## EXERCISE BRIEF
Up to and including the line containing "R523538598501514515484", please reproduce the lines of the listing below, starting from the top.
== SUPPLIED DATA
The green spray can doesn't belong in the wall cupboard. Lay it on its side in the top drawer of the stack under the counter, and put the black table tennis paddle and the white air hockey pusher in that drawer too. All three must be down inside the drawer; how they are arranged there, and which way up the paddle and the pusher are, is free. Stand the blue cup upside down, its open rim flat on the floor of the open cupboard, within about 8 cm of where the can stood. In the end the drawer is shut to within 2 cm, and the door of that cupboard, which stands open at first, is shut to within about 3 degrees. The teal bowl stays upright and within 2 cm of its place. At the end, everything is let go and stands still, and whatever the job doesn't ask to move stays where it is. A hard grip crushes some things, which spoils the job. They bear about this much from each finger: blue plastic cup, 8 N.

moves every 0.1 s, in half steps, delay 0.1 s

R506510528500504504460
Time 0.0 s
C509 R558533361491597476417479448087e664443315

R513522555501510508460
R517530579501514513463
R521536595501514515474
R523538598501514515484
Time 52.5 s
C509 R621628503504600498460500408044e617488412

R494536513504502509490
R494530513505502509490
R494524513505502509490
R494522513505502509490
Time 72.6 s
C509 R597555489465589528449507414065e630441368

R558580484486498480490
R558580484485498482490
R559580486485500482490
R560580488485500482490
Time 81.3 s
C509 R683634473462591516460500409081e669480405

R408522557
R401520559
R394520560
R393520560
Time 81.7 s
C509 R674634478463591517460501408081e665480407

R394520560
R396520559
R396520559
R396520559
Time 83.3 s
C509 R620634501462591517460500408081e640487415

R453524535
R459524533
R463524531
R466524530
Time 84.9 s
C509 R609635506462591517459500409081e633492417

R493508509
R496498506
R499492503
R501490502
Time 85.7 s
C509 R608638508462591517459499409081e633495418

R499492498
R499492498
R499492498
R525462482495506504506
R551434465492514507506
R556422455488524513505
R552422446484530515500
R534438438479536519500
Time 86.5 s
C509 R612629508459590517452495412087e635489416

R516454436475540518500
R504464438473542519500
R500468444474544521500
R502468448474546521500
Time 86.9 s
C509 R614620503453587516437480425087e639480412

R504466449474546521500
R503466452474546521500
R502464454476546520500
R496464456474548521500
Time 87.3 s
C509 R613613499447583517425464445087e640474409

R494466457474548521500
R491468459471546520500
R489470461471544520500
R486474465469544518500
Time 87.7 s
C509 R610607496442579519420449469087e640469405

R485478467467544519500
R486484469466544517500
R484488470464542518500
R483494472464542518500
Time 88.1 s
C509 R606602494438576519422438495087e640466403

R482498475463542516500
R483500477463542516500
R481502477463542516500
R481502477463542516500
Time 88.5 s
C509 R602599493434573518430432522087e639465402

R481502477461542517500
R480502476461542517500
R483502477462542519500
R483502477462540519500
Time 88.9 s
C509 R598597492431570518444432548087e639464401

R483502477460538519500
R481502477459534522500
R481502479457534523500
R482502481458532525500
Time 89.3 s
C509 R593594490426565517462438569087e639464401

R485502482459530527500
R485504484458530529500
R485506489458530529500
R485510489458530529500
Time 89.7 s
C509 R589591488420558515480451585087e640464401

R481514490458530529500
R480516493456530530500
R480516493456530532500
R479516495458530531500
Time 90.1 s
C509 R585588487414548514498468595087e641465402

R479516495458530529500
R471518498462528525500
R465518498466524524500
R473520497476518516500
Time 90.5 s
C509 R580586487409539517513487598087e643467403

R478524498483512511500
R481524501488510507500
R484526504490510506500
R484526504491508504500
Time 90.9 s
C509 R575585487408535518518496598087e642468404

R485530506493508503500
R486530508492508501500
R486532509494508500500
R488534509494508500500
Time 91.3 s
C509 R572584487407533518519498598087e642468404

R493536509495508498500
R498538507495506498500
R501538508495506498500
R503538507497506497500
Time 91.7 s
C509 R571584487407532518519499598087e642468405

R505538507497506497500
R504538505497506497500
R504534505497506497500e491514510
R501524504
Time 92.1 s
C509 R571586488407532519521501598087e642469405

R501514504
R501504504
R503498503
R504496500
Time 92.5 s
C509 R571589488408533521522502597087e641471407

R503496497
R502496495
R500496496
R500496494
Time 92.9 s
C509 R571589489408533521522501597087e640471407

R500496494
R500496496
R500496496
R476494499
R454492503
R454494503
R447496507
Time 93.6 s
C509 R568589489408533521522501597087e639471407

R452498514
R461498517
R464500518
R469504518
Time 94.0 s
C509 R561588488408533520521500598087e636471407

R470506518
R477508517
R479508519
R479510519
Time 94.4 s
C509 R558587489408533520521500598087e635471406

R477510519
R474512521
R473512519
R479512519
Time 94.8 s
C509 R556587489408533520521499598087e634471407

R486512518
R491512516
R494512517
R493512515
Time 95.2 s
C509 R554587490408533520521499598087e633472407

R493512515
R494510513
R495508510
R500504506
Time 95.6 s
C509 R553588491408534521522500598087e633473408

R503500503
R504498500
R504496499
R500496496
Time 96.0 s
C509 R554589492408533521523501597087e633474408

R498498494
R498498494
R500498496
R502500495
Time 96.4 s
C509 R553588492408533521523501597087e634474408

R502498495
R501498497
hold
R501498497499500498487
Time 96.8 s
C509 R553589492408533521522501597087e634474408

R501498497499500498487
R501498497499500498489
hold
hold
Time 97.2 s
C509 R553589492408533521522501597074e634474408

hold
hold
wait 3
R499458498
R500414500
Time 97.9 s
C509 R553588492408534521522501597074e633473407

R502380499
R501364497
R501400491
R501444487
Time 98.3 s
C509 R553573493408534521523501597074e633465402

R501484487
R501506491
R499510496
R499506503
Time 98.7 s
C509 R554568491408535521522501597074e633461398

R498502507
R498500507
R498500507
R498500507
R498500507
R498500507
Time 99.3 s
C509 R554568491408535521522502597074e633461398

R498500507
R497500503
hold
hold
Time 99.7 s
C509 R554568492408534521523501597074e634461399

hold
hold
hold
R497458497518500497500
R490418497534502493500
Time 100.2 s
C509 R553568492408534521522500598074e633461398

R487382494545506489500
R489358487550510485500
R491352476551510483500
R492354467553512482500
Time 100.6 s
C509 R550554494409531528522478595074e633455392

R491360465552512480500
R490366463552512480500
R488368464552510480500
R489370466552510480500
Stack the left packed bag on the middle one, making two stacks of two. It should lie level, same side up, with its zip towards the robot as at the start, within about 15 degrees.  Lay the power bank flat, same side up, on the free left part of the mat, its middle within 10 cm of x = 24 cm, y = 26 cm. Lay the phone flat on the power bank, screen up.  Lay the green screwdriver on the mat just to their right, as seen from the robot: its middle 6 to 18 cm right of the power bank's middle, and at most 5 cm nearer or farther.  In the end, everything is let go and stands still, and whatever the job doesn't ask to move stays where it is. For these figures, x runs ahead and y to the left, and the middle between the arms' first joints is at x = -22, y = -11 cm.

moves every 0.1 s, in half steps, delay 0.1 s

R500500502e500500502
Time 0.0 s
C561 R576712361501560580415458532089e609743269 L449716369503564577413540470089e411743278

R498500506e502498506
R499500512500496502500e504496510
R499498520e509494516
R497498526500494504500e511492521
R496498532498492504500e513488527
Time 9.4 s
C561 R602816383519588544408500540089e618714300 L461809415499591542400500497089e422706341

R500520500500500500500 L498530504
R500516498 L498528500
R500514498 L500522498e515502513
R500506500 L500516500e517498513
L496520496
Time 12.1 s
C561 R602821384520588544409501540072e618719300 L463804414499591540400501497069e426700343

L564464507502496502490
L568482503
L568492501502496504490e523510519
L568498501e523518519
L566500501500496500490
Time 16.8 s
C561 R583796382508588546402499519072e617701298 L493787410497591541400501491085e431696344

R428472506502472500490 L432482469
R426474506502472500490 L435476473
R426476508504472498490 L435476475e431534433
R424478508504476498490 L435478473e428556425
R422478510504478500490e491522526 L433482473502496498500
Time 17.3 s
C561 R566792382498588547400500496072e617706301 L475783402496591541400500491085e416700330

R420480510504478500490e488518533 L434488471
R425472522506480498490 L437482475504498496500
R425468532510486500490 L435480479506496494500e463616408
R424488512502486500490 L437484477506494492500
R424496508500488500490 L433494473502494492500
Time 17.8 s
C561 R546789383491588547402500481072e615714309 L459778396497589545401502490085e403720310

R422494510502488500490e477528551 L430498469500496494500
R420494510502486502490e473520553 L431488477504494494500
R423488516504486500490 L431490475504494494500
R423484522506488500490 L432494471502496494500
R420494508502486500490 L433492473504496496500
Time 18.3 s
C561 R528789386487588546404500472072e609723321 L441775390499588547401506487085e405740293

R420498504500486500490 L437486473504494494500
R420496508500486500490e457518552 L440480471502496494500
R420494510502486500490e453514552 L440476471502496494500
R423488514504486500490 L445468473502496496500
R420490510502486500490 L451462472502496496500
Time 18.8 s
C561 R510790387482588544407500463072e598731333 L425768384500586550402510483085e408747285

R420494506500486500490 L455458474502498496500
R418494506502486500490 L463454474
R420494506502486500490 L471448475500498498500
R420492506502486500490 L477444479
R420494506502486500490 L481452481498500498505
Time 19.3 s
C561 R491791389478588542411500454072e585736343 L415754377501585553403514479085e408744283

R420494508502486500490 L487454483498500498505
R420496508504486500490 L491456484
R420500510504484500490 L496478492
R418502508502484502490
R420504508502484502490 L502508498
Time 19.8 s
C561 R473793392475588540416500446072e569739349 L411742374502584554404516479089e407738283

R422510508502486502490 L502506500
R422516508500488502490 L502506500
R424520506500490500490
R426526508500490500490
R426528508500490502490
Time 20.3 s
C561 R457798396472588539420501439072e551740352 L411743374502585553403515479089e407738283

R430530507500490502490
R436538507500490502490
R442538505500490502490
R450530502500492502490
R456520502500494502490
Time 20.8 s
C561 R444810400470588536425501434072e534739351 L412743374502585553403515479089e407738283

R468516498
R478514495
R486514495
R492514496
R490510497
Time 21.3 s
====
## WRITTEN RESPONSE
The green spray can doesn't belong in the wall cupboard. Lay it on its side in the top drawer of the stack under the counter, and put the black table tennis paddle and the white air hockey pusher in that drawer too. All three must be down inside the drawer; how they are arranged there, and which way up the paddle and the pusher are, is free. Stand the blue cup upside down, its open rim flat on the floor of the open cupboard, within about 8 cm of where the can stood. In the end the drawer is shut to within 2 cm, and the door of that cupboard, which stands open at first, is shut to within about 3 degrees. The teal bowl stays upright and within 2 cm of its place. At the end, everything is let go and stands still, and whatever the job doesn't ask to move stays where it is. A hard grip crushes some things, which spoils the job. They bear about this much from each finger: blue plastic cup, 8 N.

moves every 0.1 s, in half steps, delay 0.1 s

R506510528500504504460
Time 0.0 s
C509 R558533361491597476417479448087e664443315

R513522555501510508460
R517530579501514513463
R521536595501514515474
R523538598501514515484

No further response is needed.